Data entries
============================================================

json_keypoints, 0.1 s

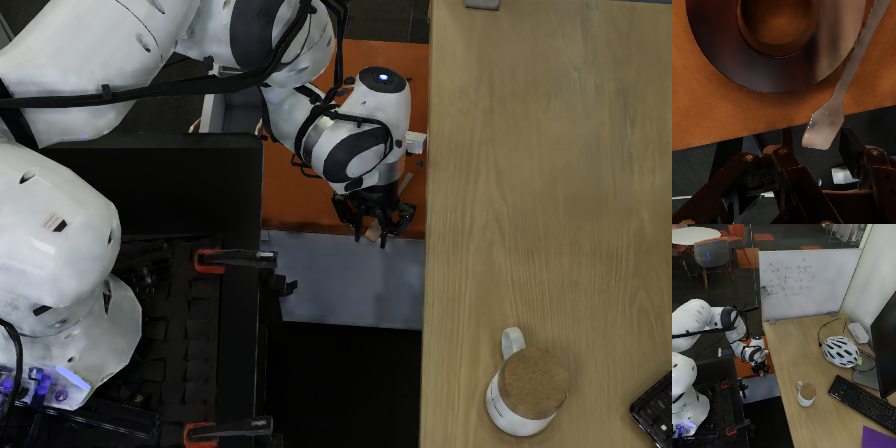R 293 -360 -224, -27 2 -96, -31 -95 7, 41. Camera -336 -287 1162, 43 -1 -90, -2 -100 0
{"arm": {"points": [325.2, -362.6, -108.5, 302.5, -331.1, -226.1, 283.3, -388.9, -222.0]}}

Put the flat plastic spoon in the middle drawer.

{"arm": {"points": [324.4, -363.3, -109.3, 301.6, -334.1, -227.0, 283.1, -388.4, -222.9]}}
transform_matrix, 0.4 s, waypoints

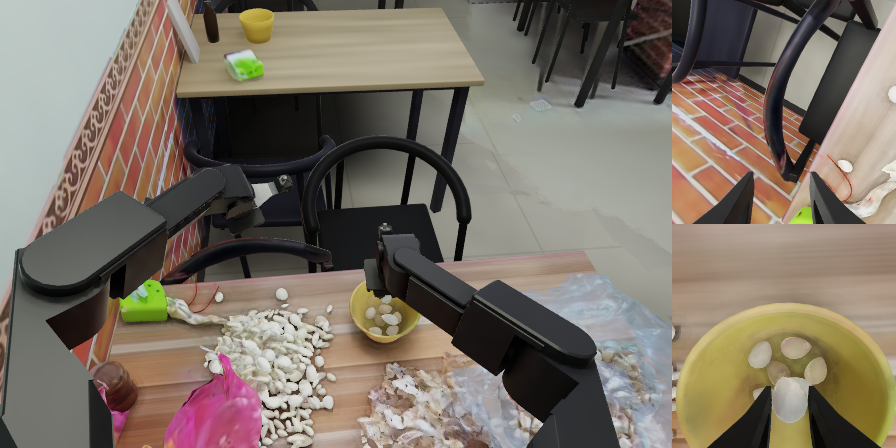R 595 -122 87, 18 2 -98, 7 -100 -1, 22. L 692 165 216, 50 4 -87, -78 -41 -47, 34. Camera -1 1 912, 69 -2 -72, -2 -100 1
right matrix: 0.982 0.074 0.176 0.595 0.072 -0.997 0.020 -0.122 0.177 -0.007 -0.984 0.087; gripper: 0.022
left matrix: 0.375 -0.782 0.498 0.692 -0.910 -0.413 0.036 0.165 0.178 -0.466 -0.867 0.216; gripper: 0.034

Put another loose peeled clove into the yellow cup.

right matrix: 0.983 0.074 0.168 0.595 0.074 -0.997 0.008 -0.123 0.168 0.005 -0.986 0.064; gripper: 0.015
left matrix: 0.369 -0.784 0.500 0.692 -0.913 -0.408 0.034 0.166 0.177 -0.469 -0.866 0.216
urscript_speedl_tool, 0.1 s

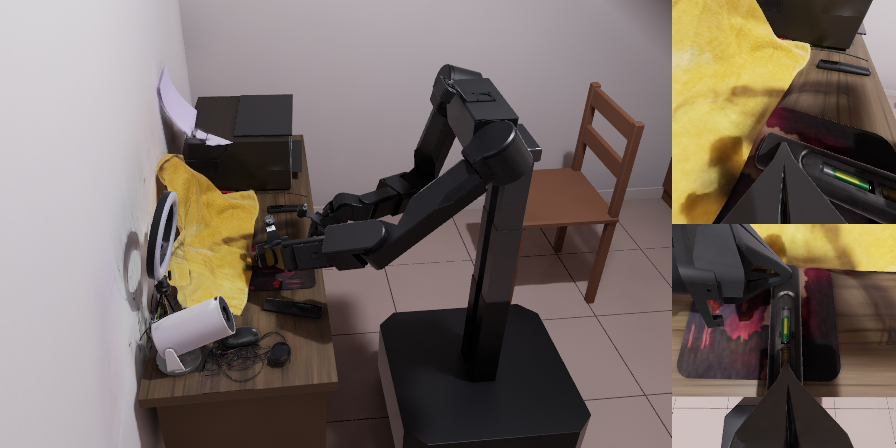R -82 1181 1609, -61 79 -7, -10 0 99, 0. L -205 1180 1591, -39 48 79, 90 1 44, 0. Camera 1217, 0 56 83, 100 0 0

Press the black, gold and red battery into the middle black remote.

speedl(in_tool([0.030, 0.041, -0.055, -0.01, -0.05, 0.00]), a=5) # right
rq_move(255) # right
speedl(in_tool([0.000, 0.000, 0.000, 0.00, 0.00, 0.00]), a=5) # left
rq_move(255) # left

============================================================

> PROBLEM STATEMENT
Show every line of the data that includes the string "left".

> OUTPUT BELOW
left matrix: 0.375 -0.782 0.498 0.692 -0.910 -0.413 0.036 0.165 0.178 -0.466 -0.867 0.216; gripper: 0.034
left matrix: 0.369 -0.784 0.500 0.692 -0.913 -0.408 0.034 0.166 0.177 -0.469 -0.866 0.216
speedl(in_tool([0.000, 0.000, 0.000, 0.00, 0.00, 0.00]), a=5) # left
rq_move(255) # left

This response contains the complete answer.